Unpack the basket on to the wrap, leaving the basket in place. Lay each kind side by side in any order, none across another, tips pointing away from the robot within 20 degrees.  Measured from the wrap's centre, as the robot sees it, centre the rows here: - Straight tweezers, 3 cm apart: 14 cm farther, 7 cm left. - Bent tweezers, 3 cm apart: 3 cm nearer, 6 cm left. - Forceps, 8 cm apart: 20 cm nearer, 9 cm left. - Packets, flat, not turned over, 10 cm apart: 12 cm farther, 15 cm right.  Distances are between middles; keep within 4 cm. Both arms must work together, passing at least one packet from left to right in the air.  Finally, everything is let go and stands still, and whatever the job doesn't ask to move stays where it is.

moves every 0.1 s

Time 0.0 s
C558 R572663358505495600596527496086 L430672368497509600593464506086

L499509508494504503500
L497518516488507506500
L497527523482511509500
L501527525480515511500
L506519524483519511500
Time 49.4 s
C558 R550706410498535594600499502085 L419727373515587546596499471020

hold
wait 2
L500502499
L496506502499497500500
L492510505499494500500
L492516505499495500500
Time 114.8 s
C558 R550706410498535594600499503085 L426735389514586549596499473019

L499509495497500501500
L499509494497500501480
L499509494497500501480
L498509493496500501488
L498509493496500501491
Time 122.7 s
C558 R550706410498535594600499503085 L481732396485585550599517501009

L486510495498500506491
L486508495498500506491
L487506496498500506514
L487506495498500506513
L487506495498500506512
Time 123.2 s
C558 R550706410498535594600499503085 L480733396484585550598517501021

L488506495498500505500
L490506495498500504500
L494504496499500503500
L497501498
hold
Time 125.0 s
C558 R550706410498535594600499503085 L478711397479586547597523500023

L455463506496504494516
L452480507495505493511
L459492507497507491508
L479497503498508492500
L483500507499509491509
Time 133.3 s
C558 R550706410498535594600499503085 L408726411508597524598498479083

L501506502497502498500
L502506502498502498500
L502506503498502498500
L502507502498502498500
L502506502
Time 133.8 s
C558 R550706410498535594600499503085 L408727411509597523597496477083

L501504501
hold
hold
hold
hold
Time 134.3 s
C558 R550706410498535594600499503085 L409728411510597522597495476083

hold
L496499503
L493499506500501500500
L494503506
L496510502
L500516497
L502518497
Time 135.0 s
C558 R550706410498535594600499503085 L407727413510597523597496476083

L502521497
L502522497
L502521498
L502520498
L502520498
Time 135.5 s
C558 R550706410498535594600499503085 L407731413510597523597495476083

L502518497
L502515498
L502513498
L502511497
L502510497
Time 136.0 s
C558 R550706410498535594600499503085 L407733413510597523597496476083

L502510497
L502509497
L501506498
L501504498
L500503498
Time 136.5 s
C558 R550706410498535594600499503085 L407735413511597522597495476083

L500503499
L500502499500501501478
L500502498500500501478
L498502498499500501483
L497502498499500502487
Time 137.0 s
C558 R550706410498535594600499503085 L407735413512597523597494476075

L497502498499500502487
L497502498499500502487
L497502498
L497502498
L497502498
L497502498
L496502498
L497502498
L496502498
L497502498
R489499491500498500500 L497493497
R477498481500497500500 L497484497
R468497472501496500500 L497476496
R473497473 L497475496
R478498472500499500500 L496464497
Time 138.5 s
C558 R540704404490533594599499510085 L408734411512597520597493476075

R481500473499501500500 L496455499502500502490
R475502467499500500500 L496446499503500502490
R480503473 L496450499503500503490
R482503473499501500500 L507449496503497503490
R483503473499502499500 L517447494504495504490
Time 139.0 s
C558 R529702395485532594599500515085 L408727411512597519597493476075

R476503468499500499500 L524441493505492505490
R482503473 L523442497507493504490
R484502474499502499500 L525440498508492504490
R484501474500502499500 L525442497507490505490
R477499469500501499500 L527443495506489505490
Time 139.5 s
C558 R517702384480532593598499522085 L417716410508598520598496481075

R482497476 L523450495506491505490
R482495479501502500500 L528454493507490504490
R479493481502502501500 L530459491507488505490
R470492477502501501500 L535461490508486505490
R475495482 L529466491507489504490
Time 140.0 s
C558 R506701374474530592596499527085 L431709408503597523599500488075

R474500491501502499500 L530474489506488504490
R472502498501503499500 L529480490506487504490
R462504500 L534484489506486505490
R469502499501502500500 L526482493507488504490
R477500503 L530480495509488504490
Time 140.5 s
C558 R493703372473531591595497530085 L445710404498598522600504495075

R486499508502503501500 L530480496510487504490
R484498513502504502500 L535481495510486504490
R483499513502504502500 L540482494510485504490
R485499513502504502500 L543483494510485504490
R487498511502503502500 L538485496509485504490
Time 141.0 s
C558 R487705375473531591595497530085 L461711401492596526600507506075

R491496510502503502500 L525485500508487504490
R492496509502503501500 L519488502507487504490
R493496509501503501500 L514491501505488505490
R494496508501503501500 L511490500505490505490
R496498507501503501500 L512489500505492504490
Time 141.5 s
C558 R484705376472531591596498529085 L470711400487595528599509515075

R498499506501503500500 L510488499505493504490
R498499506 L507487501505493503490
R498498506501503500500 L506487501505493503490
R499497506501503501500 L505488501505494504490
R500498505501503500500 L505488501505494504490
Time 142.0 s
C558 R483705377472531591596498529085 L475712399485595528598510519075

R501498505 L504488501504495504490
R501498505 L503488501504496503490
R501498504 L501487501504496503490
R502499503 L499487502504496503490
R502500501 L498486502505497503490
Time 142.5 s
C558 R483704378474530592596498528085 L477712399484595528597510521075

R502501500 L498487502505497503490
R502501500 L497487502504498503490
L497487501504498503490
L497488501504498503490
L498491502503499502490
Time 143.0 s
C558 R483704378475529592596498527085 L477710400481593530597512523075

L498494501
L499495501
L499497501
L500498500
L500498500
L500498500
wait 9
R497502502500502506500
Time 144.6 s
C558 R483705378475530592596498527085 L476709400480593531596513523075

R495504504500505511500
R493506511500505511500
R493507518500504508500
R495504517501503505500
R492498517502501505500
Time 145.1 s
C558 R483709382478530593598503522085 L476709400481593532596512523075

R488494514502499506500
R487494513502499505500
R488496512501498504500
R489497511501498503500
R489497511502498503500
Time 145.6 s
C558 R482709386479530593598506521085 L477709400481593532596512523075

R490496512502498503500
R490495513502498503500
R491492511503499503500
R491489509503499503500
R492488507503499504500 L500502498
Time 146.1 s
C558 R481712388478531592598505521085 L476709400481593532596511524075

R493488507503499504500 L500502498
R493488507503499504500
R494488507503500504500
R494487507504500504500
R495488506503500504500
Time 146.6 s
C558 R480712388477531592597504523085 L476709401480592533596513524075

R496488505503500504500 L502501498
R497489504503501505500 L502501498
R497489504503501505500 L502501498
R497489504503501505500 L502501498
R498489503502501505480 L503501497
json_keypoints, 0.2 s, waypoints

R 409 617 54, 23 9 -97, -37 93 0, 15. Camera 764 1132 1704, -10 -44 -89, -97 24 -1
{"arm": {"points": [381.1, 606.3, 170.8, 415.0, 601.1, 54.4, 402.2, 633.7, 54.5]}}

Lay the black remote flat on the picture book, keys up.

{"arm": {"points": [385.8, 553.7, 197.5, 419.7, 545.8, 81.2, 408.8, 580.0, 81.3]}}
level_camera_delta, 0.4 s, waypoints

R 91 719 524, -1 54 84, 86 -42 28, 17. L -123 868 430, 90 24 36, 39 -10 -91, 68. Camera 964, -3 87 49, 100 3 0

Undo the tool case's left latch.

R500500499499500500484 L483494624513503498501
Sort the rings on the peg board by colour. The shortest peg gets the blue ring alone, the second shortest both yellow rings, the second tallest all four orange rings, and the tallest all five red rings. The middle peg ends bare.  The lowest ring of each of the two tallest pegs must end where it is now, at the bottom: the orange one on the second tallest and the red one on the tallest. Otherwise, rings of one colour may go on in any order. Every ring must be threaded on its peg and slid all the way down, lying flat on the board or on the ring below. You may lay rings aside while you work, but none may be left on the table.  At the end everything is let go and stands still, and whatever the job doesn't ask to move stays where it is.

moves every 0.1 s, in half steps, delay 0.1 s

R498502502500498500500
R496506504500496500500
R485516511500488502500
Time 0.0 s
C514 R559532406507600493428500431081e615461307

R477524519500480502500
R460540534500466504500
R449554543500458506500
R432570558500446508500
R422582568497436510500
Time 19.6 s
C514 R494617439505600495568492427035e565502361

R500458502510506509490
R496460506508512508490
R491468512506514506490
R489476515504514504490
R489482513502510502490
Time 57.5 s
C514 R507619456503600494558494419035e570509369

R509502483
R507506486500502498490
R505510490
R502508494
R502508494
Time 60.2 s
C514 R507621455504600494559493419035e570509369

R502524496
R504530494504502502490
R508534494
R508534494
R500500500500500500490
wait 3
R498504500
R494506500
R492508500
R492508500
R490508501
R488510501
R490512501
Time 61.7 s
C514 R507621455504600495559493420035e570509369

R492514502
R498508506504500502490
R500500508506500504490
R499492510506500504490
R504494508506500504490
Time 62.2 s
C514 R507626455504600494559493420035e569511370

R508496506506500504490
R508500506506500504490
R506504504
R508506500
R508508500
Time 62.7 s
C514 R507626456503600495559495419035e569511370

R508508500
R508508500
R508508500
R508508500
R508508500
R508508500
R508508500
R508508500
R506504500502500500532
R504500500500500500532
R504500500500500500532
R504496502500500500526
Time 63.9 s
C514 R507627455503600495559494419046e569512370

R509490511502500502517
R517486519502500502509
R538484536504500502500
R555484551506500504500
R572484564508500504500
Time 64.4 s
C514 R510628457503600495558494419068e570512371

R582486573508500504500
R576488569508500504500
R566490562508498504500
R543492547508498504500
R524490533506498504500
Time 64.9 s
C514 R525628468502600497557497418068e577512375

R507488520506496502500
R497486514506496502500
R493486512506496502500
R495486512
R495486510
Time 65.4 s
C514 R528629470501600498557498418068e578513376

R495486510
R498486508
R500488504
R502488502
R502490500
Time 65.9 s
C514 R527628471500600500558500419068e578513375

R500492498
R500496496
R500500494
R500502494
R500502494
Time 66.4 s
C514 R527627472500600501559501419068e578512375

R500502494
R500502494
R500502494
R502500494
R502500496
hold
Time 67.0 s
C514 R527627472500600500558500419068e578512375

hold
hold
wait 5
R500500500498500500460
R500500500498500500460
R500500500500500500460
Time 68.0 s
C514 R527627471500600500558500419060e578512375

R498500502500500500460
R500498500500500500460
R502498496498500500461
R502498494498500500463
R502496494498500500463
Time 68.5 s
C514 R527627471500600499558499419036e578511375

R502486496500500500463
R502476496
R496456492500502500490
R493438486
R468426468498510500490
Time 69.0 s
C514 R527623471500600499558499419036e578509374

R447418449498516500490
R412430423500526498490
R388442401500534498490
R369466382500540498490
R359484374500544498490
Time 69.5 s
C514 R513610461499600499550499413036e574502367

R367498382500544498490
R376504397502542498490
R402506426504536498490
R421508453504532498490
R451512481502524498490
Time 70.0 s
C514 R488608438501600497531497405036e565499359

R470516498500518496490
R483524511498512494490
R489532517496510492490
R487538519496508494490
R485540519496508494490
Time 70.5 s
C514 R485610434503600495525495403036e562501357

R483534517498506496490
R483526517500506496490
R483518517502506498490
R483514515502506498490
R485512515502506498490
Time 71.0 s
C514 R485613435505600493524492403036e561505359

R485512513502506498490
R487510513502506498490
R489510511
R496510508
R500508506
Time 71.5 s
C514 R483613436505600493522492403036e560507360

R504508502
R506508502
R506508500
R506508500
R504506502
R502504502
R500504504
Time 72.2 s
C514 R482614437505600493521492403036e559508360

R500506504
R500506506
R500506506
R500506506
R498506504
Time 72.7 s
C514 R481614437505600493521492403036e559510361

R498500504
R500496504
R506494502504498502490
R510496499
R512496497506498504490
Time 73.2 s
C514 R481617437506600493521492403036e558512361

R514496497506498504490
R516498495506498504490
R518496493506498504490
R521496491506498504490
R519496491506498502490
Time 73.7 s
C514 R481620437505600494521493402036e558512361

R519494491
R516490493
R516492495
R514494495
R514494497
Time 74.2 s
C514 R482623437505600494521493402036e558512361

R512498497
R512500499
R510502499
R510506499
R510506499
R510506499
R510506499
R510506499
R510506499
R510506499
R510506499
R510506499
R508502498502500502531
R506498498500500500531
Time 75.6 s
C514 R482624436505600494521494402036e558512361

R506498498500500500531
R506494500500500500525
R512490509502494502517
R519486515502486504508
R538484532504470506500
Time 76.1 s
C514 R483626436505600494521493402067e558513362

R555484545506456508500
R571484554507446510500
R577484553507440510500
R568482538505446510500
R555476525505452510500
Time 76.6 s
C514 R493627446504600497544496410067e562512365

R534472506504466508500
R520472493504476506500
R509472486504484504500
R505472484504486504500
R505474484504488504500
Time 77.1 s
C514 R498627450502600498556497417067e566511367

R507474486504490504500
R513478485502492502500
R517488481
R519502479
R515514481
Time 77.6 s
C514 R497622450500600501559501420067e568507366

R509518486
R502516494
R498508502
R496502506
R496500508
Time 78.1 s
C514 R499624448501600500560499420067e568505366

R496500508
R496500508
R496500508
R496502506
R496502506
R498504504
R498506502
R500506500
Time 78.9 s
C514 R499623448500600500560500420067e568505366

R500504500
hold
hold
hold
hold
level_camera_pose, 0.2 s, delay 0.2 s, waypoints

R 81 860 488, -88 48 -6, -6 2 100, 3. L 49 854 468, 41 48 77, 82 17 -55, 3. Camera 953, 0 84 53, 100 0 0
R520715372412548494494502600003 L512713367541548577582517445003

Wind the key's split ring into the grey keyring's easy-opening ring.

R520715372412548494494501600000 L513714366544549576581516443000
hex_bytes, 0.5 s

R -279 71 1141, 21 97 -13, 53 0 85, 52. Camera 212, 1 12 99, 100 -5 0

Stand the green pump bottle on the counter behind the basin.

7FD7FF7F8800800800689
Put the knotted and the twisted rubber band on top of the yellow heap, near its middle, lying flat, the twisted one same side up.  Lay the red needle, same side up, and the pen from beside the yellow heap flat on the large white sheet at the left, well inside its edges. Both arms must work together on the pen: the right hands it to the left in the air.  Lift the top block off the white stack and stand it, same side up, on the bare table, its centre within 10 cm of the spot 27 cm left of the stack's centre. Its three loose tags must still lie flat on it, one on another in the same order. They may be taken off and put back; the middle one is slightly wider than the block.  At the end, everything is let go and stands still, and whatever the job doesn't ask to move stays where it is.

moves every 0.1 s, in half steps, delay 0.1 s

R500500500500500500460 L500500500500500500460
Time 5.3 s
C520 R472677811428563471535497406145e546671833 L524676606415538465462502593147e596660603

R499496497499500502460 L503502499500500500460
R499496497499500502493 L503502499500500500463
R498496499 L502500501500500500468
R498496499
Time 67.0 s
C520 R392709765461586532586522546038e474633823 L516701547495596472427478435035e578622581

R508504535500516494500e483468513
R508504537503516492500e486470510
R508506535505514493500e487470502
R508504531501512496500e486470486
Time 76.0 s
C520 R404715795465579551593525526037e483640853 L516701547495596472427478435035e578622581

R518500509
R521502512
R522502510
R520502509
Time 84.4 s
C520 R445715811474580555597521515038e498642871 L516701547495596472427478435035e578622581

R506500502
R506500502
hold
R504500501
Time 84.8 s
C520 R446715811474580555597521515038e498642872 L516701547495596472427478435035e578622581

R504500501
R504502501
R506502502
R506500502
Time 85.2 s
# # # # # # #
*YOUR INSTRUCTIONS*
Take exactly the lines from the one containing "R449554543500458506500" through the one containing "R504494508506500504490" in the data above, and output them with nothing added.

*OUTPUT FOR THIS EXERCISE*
R449554543500458506500
R432570558500446508500
R422582568497436510500
Time 19.6 s
C514 R494617439505600495568492427035e565502361

R500458502510506509490
R496460506508512508490
R491468512506514506490
R489476515504514504490
R489482513502510502490
Time 57.5 s
C514 R507619456503600494558494419035e570509369

R509502483
R507506486500502498490
R505510490
R502508494
R502508494
Time 60.2 s
C514 R507621455504600494559493419035e570509369

R502524496
R504530494504502502490
R508534494
R508534494
R500500500500500500490
wait 3
R498504500
R494506500
R492508500
R492508500
R490508501
R488510501
R490512501
Time 61.7 s
C514 R507621455504600495559493420035e570509369

R492514502
R498508506504500502490
R500500508506500504490
R499492510506500504490
R504494508506500504490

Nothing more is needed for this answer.